Explicit name emphasizing the return type is a view (SubArray/ReshapedArray), not a raw Array. Use when you prefer symmetric naming with acquire_array!.

source
AdaptiveArrayPools.checkpoint!Method
checkpoint!(pool::AdaptiveArrayPool, types::Type...)

Save state for multiple specific types. Uses @generated for zero-overhead compile-time unrolling. Increments currentdepth once for all types.

source
AdaptiveArrayPools.checkpoint!Method
checkpoint!(pool::AdaptiveArrayPool)

Save the current pool state (n_active counters) to internal stacks.

This is called automatically by @with_pool and related macros. After warmup, this function has zero allocation.

See also: rewind!, @with_pool

source
AdaptiveArrayPools.checkpoint!Method
checkpoint!(pool::AdaptiveArrayPool, ::Type{T})

Save state for a specific type only. Used by optimized macros that know which types will be used at compile time.

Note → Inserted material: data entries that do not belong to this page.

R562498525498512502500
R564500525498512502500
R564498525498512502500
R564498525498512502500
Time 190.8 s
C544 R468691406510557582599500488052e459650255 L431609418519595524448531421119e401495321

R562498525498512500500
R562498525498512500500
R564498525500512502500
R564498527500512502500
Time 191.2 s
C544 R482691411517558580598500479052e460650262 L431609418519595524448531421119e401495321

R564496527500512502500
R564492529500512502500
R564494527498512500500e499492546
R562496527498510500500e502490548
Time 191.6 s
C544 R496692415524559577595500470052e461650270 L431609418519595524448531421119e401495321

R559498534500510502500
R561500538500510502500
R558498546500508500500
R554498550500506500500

Also updates currentdepth and bitmask state for type touch tracking.

~77% faster than full checkpoint! when only one type is used.

source
AdaptiveArrayPools.default_eltypeMethod
default_eltype(pool) -> Type

Default element type for convenience functions when type is not specified. CPU pools default to Float64, CUDA pools to Float32.

Backends can override this to provide appropriate defaults.

source
AdaptiveArrayPools.falses!Method
falses!(pool, dims...) -> BitArray
falses!(pool, dims::Tuple) -> BitArray

Acquire a bit-packed boolean array filled with false from the pool.

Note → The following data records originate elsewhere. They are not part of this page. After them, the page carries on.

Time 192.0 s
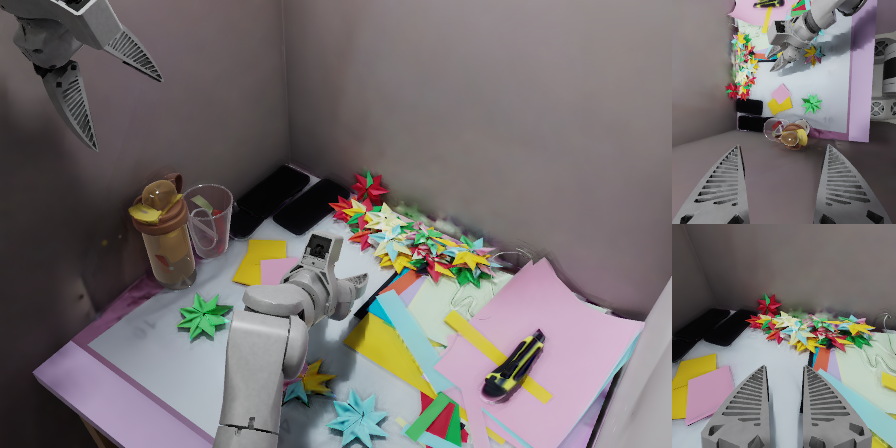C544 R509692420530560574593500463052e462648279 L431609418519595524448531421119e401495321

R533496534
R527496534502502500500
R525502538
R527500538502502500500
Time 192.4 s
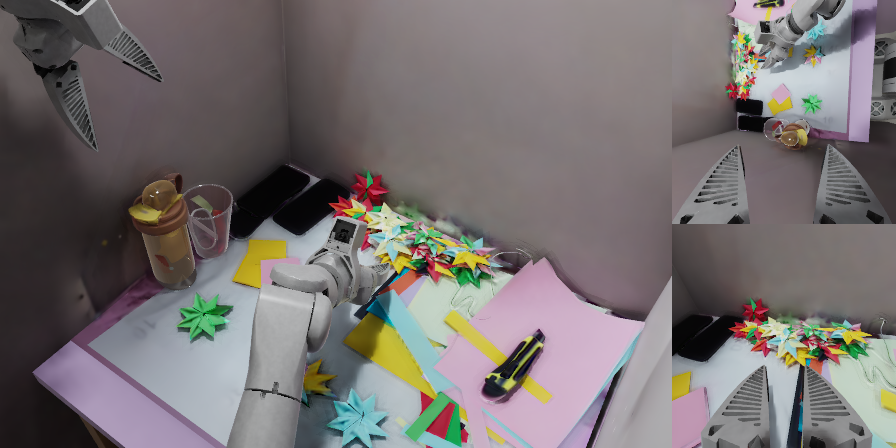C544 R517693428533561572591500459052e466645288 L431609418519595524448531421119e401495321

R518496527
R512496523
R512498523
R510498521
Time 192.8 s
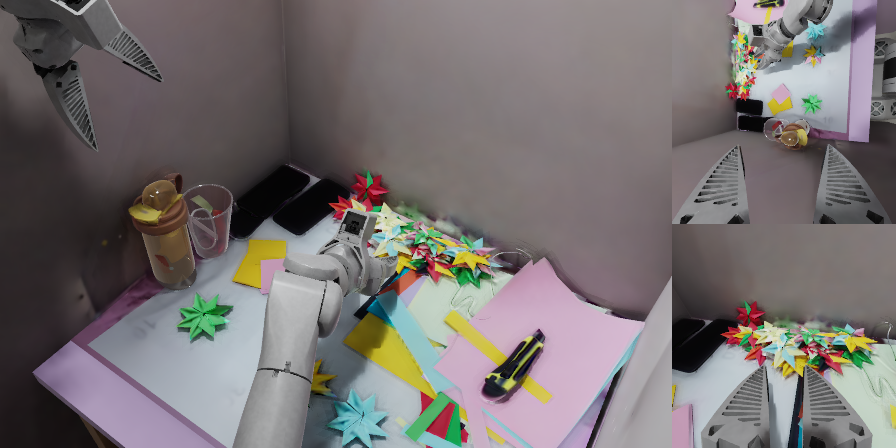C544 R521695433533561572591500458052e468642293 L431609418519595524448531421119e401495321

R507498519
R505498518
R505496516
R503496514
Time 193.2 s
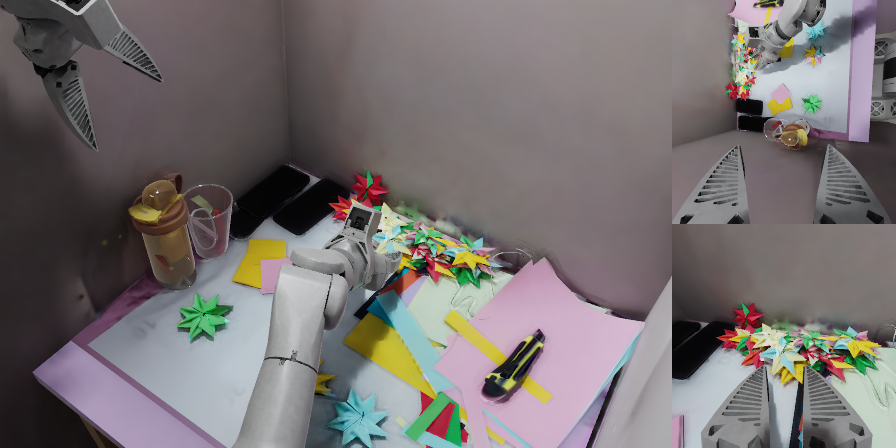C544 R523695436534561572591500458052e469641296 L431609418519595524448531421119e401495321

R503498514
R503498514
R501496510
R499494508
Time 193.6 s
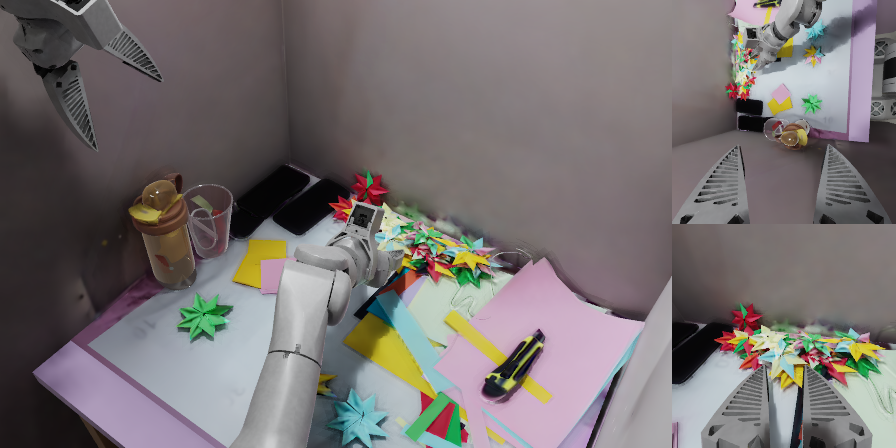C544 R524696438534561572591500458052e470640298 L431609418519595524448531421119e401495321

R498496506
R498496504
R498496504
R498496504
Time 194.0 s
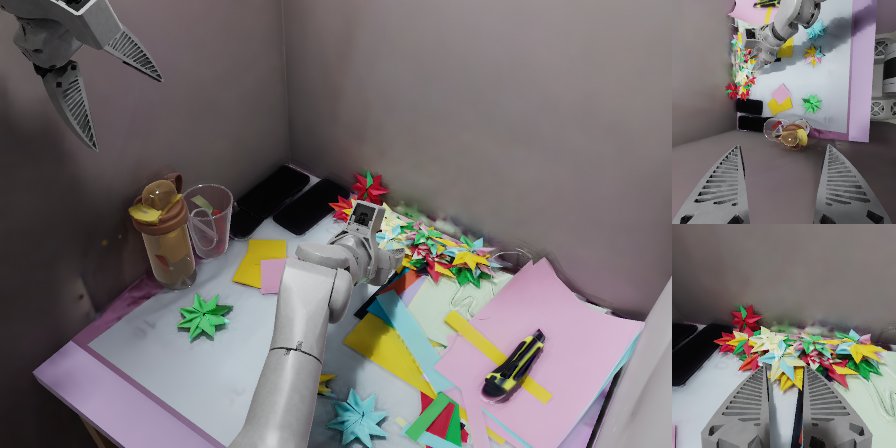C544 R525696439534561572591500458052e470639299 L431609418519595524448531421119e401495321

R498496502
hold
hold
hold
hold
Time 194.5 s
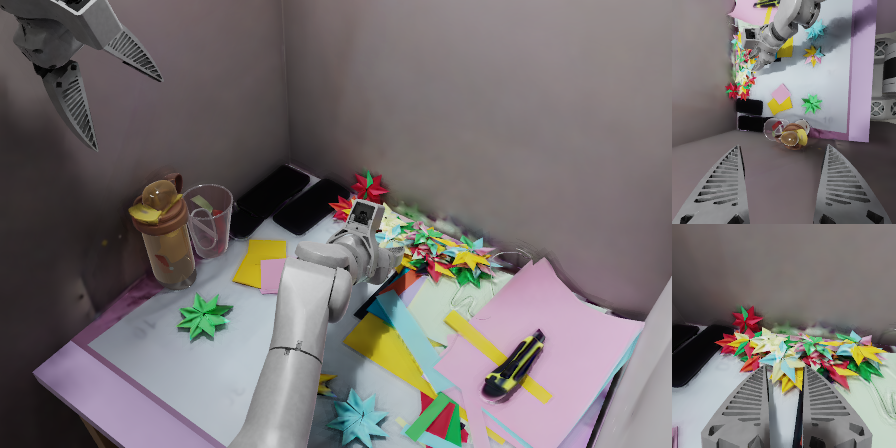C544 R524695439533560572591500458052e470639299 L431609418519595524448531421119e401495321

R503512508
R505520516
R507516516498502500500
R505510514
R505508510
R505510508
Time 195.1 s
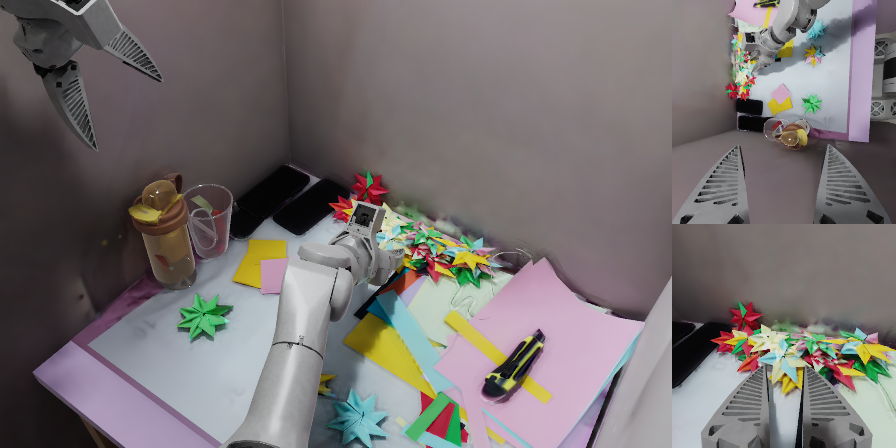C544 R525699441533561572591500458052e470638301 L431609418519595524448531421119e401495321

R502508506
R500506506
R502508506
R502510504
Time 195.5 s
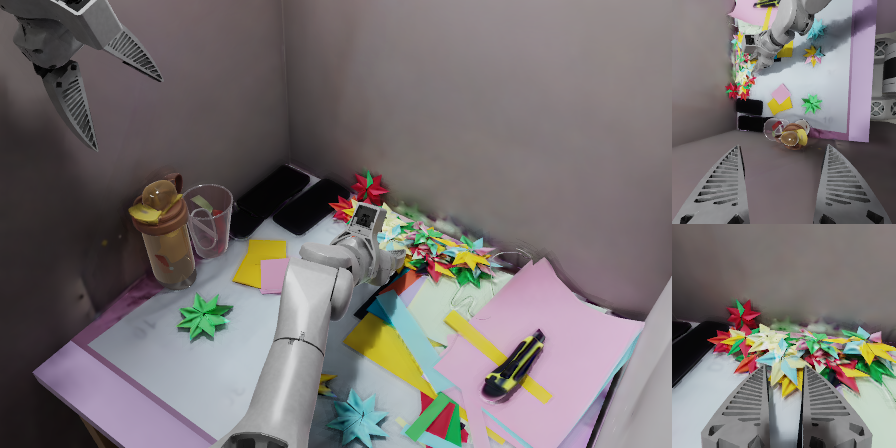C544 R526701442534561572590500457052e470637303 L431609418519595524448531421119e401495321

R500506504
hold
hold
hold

Equivalent to Julia's falses(dims...) but using pooled memory. Uses ~8x less memory than zeros!(pool, Bool, dims...).

Example

@with_pool pool begin
    bv = falses!(pool, 100)       # BitVector, all false
    bm = falses!(pool, 10, 10)    # BitMatrix, all false
end

See also: trues!, zeros!, acquire!

source
AdaptiveArrayPools.get_bitarray!Method
get_bitarray!(tp::BitTypedPool, dims::NTuple{N,Int}) -> BitArray{N}

Get a BitArray{N} that shares chunks with the pooled BitVector.

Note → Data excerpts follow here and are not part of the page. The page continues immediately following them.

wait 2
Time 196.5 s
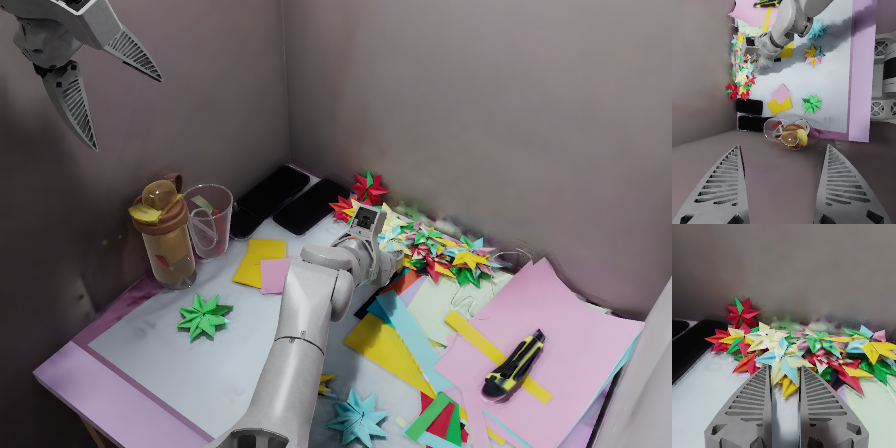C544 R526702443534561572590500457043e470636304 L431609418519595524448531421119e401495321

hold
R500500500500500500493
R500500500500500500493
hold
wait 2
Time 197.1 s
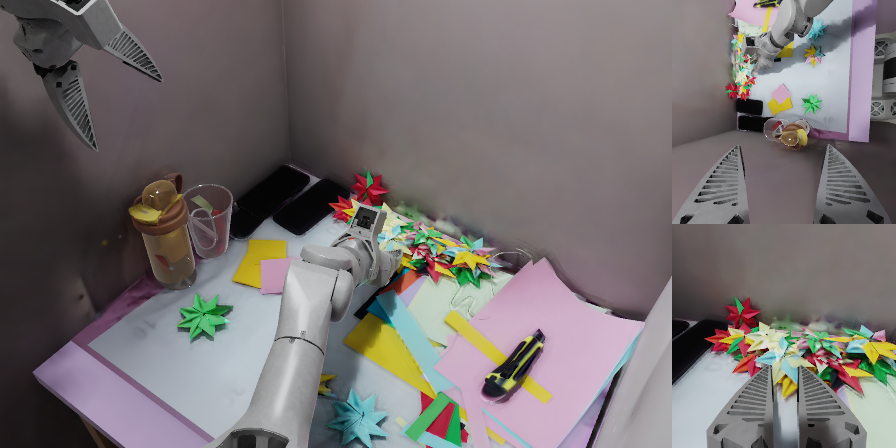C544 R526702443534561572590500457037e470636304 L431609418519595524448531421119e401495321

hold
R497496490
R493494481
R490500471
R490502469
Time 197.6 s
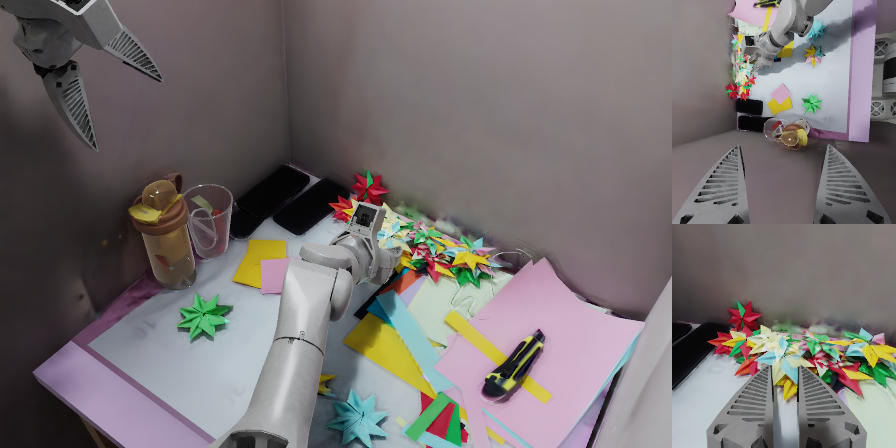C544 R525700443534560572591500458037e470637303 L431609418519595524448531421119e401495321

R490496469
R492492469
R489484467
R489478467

Uses N-way cache for BitArray reuse. Unlike Array which requires unsafe_wrap for each shape, BitArray can reuse cached entries by modifying dims/len fields when ndims matches (0 bytes allocation).

Cache Strategy

  • Exact match: Return cached BitArray directly (0 bytes)
  • Same ndims: Modify dims/len/chunks of cached entry (0 bytes)
  • Different ndims: Create new BitArray{N} and cache it (~944 bytes)

Implementation Notes

  • BitVector (N=1): size() uses len field, dims is ignored
  • BitArray{N>1}: size() uses dims field
  • All BitArrays share chunks with the pool's backing BitVector

Safety

The returned BitArray is only valid within the @with_pool scope. Do NOT use after the scope ends (use-after-free risk).

source
AdaptiveArrayPools.get_task_local_cuda_poolsFunction
get_task_local_cuda_pools() -> Dict{Int, CuAdaptiveArrayPool}

Returns the dictionary of all CUDA pools for the current task (one per device).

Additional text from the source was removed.